NIRDESH KUMAR CHAUDHARY Raja Balwant Singh College, Agra, Uttar Pradesh
LOKESH KUMAR GANGWAR Sardar Vallabhbhai Patel University of Agriculture and Technology, Meerut, Uttar Pradesh
SHIVA MOHAN Invertis University, Bareilly, Uttar Pradesh
RAJ KUMAR Sardar Vallabhbhai Patel University of Agriculture and Technology, Meerut, Uttar Pradesh
VIVEK KUMAR Sardar Vallabhbhai Patel University of Agriculture and Technology, Meerut, Uttar Pradesh
PREMNATH EDHIGALLA Sardar Vallabhbhai Patel University of Agriculture and Technology, Meerut, India

https://doi.org/10.56093/ijas.v95i2.156570

Keywords:

Bread wheat, Combining ability, Diallele, Heterosis

Abstract

A systematic hybridization was made for inducing genetic variation to produce high yielding genotypes with a high degree of heterosis and combining ability. The present study was carried out at during winter (rabi) season 2020–21 and 2021–22 at Crop Research Centre, Sardar Vallabhbhai Patel University of Agriculture and Technology, Meerut, Uttar Pradesh to identify superior genotypes with strong general combining ability (GCA) and crosses with the potential to significantly enhance wheat (Triticum aestivum L.) yields in the future. The experiment was conducted with 10 parents to produce 45 hybrids using half diallele mating design, while evaluation of the same 10 parents and 45 hybrids using randomized complete block design (RCBD) with 3 replications, grown under normal conditions. Analysis of variance revealed that both sources of variation i.e. GCA and specific combining ability (SCA), were significant with regard to all the studied traits. Boxplot revealed that hybridization creates sufficient genetic variation for all the traits. Based on the magnitude of GCA effects, genotypes NW 5054, UP 262, and HD 2285 have been observed as significant combiners for the trait grain yield/plant. Estimates of SCA and per se performance, cross K 9162 × WR 544 followed by UP 262 × HD 3086, UP 262 × WR 544, HD 2285 × PBW 226, and DBW 187 × NW 5054, were the best significant specific combiners for grain yield/plant.
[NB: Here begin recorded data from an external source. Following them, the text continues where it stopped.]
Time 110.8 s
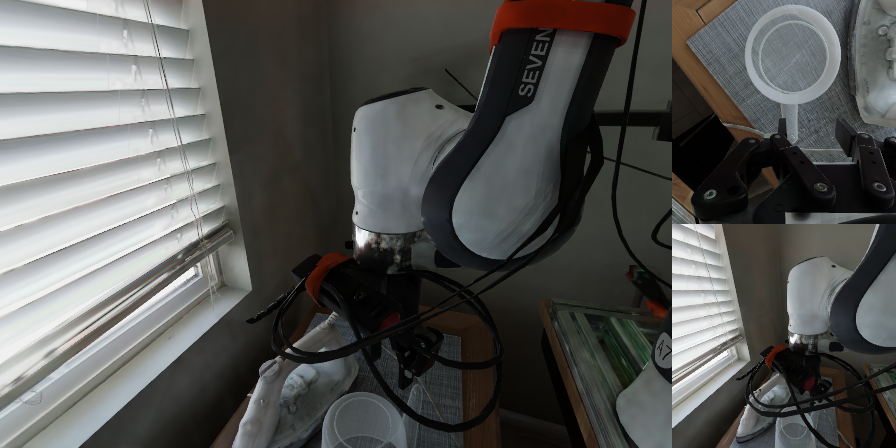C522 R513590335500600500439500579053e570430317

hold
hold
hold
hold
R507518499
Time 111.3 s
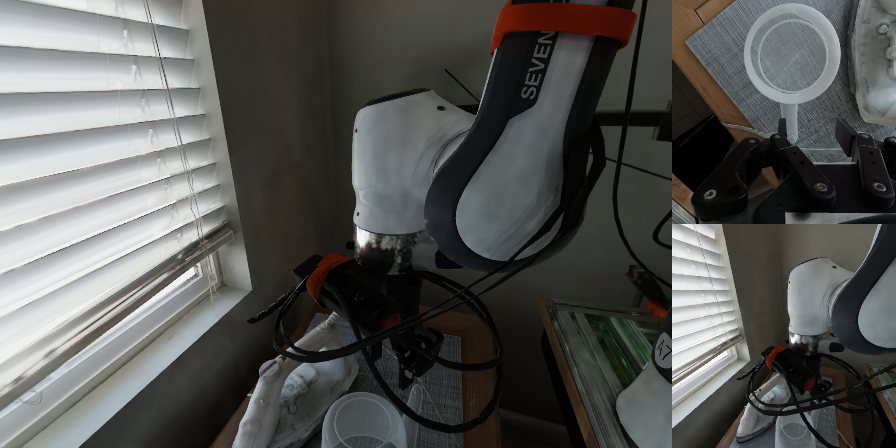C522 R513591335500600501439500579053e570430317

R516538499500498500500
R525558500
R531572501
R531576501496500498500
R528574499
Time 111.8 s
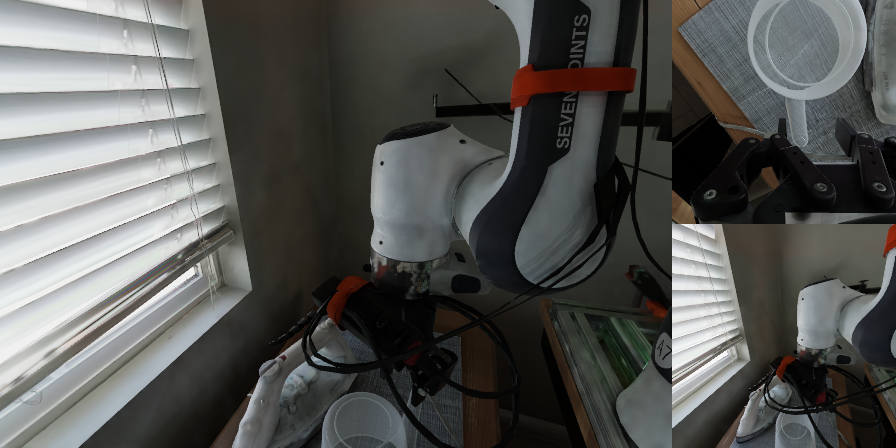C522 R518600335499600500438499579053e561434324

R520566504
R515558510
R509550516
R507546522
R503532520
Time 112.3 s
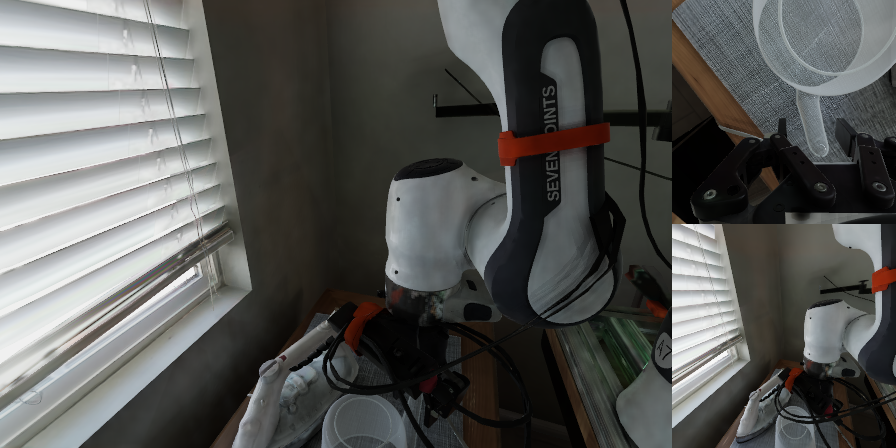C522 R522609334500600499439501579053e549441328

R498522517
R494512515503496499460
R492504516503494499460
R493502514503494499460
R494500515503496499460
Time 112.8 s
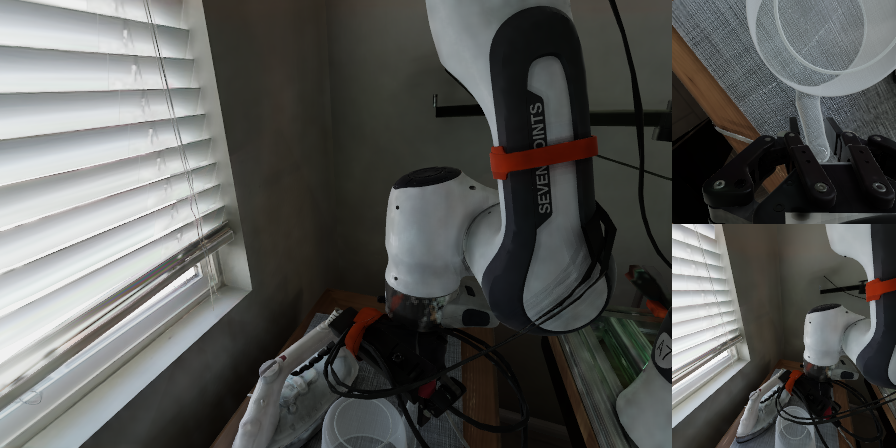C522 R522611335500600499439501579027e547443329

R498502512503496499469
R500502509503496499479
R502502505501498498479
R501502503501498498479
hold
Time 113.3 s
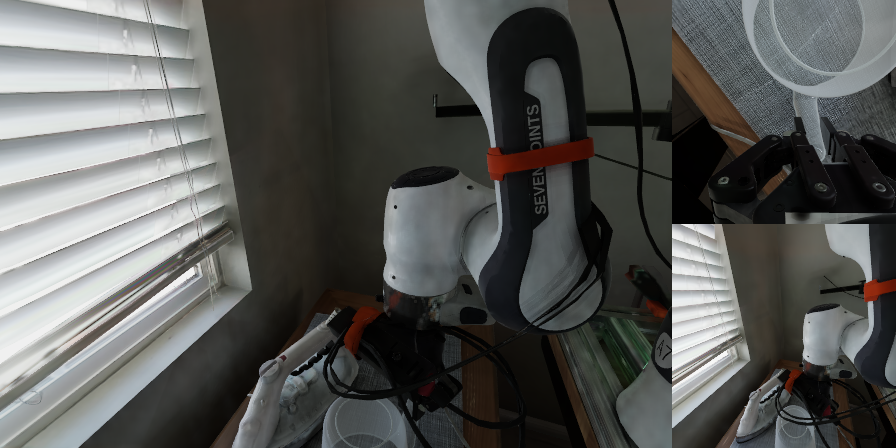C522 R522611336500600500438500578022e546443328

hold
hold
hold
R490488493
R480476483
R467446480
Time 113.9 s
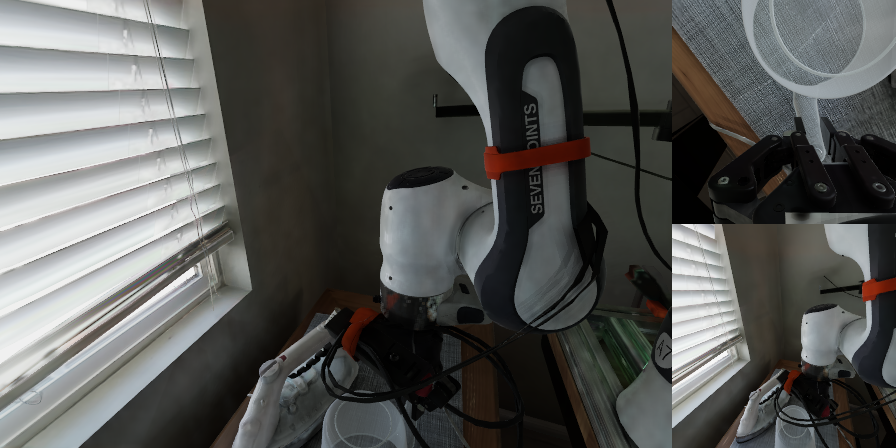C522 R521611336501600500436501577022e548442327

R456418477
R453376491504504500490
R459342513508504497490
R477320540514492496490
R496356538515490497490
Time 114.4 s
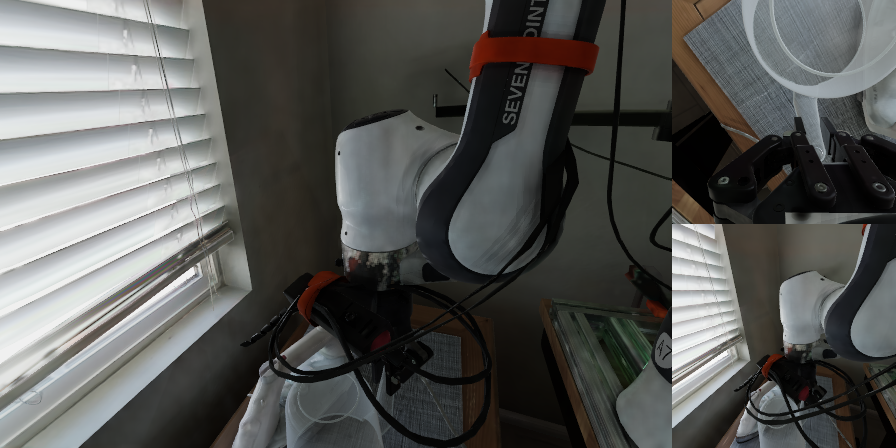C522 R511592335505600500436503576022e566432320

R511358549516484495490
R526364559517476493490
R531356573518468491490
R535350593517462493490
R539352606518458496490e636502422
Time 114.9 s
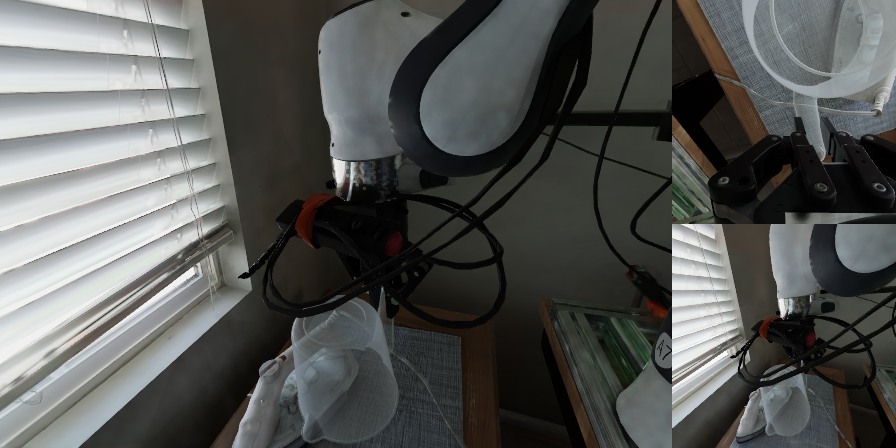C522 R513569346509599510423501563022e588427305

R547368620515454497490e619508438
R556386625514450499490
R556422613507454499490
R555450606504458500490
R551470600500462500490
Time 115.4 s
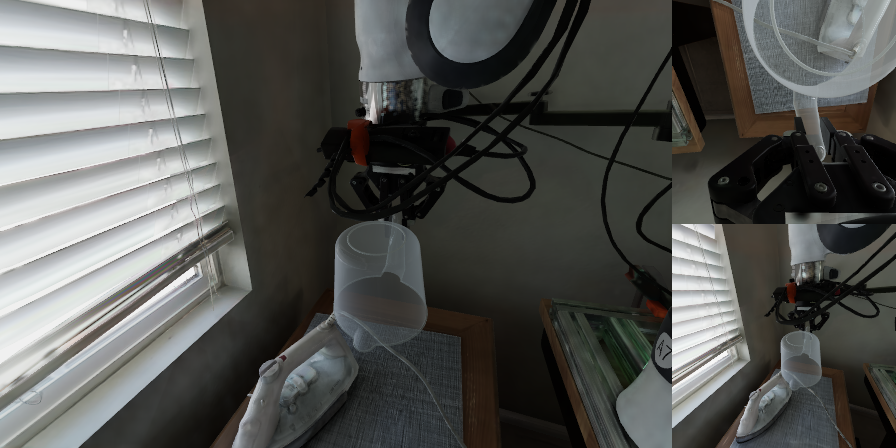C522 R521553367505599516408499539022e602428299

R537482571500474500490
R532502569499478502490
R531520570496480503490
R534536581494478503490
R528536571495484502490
The best heterosis crosses were UP 262 × HD 3086, K 9162 × WR 544, UP 262 × HD 2285, UP 262 × WR 544, HD 2285 × PBW 226, and DBW 187 × NW 5054, which exhibited superior heterosis over both better and mid parents for grain yield per plant. These parents and hybrids can be used further for crop improvement.

Downloads

Download data is not yet available.

References

Abas S A, Abod N M and Al-Hamed Z A. 2018. Heterosis, combining ability and some genetic parameters in wheat using half diallel mating design. Journal of Plant Production, Mansoura University 9(1): 1–5.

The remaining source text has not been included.